Altersvorsorge: Muss man Arbeitnehmer zu ihrem Glück „zwingen“?
Laut einer Aon-Studie sind Arbeitnehmer aufgeschlossen gegenüber einer inkludierten betrieblichen Altersvorsorge. Solche „Stay-in“-Modelle könnten dem „Sorgenkind“ bAV zum erhofften Durchbruch verhelfen.
Am politischen Willen mangelt es nicht: Der Gesetzgeber gibt sich alle Mühe, die betriebliche Altersvorsorge (bAV) so schmackhaft wie möglich zu machen. Zu Jahresbeginn hat er nun den Turbo gezündet. Seit 2022 sind Arbeitgeber grundsätzlich verpflichtet, zusätzlich 15 Prozent in die bAV ihrer Mitarbeiter einzuzahlen, wenn diese in Form einer Entgeltumwandlung über eine Direktversicherung, eine Pensionskasse oder einen Pensionsfonds erfolgt. Die Regelung gilt für Neu- wie für Altverträge. Damit greift die letzte Stufe des sogenannten Betriebsrentenstärkungsgesetzes (BRSG).
Fraglich bleibt jedoch, ob diese Maßnahmen den gewünschten Effekt erzielen. Denn trotz politischen Rückenwinds blieb der erwartete Ansturm auf die bAV in den letzten Jahren aus. Und dass, obwohl viele Arbeitgeber die gesetzlichen Mindestzuschüsse freiwillig aufstocken. Die Gründe für die Zurückhaltung liegen laut Experten vor allem am fehlenden Wissen der Beschäftigten und dem komplizierten Verfahren der Entgeltumwandlung.
Automatische bAV als Hoffnungsträger
Einen deutlichen Schub für die bAV könnten womöglich sogenannte „Stay-in“-Modelle bringen. Dabei macht der Arbeitgeber die Entgeltumwandung automatisch zum Bestandteil von neuen Arbeitsverträgen – sofern der Arbeitnehmer dies nicht ausdrücklich ablehnt.
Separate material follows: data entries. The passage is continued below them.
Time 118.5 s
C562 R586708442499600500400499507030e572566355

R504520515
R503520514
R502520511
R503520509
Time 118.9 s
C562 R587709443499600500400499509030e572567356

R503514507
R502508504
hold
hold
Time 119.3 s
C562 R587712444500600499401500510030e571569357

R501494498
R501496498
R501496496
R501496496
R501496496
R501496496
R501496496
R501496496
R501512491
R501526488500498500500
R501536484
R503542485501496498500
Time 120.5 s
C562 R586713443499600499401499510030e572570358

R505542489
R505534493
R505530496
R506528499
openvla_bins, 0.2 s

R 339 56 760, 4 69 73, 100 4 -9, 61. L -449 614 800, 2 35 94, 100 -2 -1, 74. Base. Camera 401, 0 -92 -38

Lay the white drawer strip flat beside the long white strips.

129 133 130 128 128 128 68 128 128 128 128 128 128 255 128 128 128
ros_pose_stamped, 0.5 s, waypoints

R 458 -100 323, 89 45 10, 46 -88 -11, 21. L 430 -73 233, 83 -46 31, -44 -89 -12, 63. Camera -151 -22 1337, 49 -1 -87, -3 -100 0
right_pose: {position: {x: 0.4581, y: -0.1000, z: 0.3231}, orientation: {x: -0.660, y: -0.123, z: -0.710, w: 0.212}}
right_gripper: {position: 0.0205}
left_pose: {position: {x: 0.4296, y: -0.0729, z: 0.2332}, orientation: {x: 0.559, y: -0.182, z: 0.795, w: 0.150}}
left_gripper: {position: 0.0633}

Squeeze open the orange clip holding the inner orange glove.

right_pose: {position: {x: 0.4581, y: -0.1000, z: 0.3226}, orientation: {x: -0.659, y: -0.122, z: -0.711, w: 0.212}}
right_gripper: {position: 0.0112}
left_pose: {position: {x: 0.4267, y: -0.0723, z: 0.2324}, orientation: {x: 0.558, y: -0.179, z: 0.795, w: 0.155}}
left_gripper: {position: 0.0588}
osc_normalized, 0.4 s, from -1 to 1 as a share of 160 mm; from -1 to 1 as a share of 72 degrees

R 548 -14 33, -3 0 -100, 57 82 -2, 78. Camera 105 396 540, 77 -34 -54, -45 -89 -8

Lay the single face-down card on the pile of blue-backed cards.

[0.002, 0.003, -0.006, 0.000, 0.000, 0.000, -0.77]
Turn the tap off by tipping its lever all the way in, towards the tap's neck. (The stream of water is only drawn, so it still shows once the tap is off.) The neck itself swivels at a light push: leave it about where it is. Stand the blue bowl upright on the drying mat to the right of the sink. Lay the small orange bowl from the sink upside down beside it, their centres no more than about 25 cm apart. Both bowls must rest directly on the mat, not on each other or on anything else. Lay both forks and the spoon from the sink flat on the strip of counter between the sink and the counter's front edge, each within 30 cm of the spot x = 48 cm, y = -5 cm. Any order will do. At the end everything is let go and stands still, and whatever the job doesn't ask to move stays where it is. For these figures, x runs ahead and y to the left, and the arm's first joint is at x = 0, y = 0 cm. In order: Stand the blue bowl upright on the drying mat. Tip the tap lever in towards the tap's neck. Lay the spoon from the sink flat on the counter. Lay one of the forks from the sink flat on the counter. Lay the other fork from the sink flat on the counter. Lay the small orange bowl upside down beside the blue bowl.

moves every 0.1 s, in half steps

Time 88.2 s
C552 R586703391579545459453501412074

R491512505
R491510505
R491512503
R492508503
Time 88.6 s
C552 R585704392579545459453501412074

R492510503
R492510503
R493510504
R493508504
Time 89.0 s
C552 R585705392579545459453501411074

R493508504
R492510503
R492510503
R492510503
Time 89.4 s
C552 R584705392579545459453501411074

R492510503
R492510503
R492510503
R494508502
Alternativ nennt man das auch „Opting-out“.
Eine Umfrage des Beratungs- und Dienstleistungsunternehmens Aon zeigt, wie aussichtsreich diese Variante ist. So bewerten von den insgesamt 518 gefragten Arbeitnehmern (ohne Führungsverantwortung) fast 70 Prozent „Stay-in“-Modelle für die betriebliche Altersversorgung positiv. Sie sind offen dafür, dass ein Teil ihres Gehalts automatisch in die betriebliche Altersversorgung einfließt, wenn sie nicht aktiv widersprechen. Gefragt nach konkreten Sparsummen wäre über die Hälfte der Arbeitnehmer bereit, 50 Euro netto pro Monat zu investieren. Nur 13 Prozent würden auf jeden Fall widersprechen.
Unternehmen profitieren durch Imagegewinn
Beträgt der Zuschuss die Hälfe des Eigenbetrags, wären zwei Drittel der befragten Arbeitnehmer auf jeden Fall dabei. „Arbeitgeber brauchen also nicht zu befürchten, potenzielle Mitarbeiter mit solchen Modellen zu verschrecken“, konstatiert Gundula Dietrich, Geschäftsführerin bei der Aon Solutions Germany GmbH. „Im Gegenteil: Entsprechende Angebote sind sehr willkommen und können dazu beitragen, die Attraktivität des Unternehmens zu steigern.“
Entscheidend sei, dass durch die Möglichkeit zu widersprechen, die Arbeitnehmer die Hoheit über ihre Entscheidung behielten. „Gleichzeitig wird es ihnen jedoch viel leichter gemacht, etwas für ihre Altersversorgung zu tun“, so Dietrich. Sie sieht in den Umfrageergebnissen auch ein Signal an die Tarifparteien, den Weg für die im Betriebs-rentenstärkungsgesetz (BRSG) vorgesehenen „Opting-out“-Modelle freizumachen. „Die bisherige Zurückhaltung bei der Umsetzung von Opting-out-Modellen erscheint im Licht der Umfrageergebnisse nicht angebracht”, so Dietrich.